Beitrag von §11 » Dienstag 12. Januar 2021, 17:28

hkpdererste hat geschrieben:
Dienstag 12. Januar 2021, 17:03
Leute so langsam versteh ich's nicht mehr. Wenn die nächste HBCon ansteht wird kreuzbrav jeder halbe Liter angemeldet und Ordnerweise Zettelwirtschaft betrieben, weil der Zoll da vor Ort, genauso ohne Rechtsgrundlage es eben so einfordert und man absolut nix falsch machen will. Jeder neue Forenteilnehmer wird minimum 3x darauf hingewiesen, dass er sich auch ja anmelden muss und wenn bei der alljährlichen relativ sinnfreien Wiederholung dann das Geburtsdatum mit angegeben werden soll ist dann plötzlich das Limit erreicht und es wird wieder zum Hickhack geraten.
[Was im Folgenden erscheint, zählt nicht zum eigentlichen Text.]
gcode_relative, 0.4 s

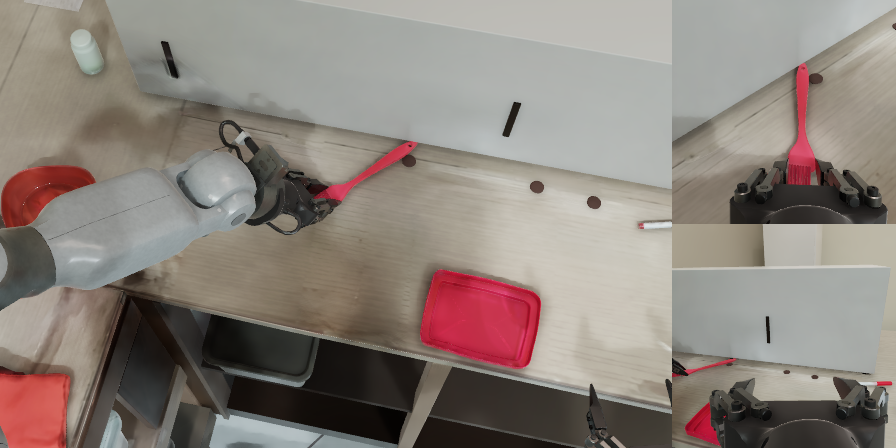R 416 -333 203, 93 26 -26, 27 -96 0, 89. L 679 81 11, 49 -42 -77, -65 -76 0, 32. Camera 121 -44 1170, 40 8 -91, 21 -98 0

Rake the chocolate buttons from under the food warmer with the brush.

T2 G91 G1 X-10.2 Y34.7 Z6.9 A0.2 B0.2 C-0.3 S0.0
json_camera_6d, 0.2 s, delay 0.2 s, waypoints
Das kann doch unmöglich euer Ernst sein. :Waa :Mad2 :Mad2
Dem ist nicht ganz so. Es handelt sich hier allerdings um zwei paar Schuhe. Was hier zur Diskussion steht ist das Vorgehen bei der Meldung der Bierherstellung an den Zoll und das Vorgehen bei der Überschreitung der Freimenge von 2hl.
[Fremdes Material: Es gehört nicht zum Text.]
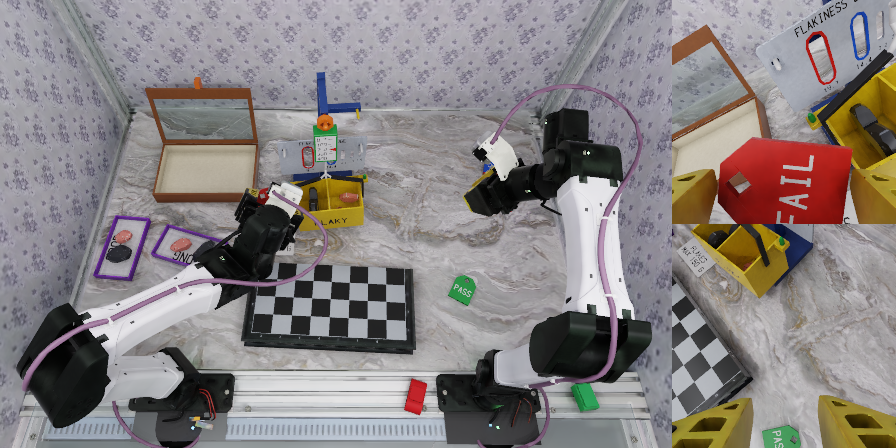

Bei der HBCon, und im Grunde bei allen anderen Veranstalltungen, geht es um die Auslegung dieses Teils:
Nach § 29 Abs. 2 BierStG i.V.m. § 41 Abs. 1 Satz 1 Biersteuerverordnung (BierStV) ist Bier, das von Haus- und Hobbybrauern in ihren Haushalten ausschließlich zum eigenen Verbrauch hergestellt und nicht verkauft wird, bis zu einer Menge von 2 hl je Kalenderjahr von der Steuier befreit.
Die deutsche Zollverwaltung sieht den Punkt des "eigenen Verbrauchs" sehr eng (die EU sieht das wesentlich weiter gefasst).
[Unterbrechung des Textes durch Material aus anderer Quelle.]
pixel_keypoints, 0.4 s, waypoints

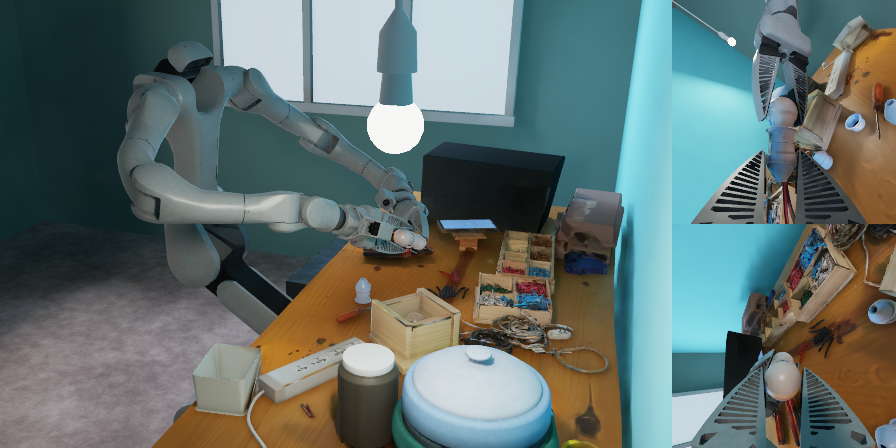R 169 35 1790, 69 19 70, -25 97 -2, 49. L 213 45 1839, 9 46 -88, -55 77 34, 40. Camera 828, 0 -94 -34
Auch ist dein Eindruck wir, als Veranstallter der HBCon, nehmen das einfach so hin, nicht ganz richtig. Im Hintergrund haben wir im Juni 2019 in einem Eilverfahren erstmals Rückendeckung durch das FG Düsseldorf bekommen, das ernstliche Zweifel anmeldet das der § 41 Abs. 1 Satz 1 BierStV mit dem Unionsrecht (Art. 6 der Richtlinie 92/83/EWG) vereinbar ist.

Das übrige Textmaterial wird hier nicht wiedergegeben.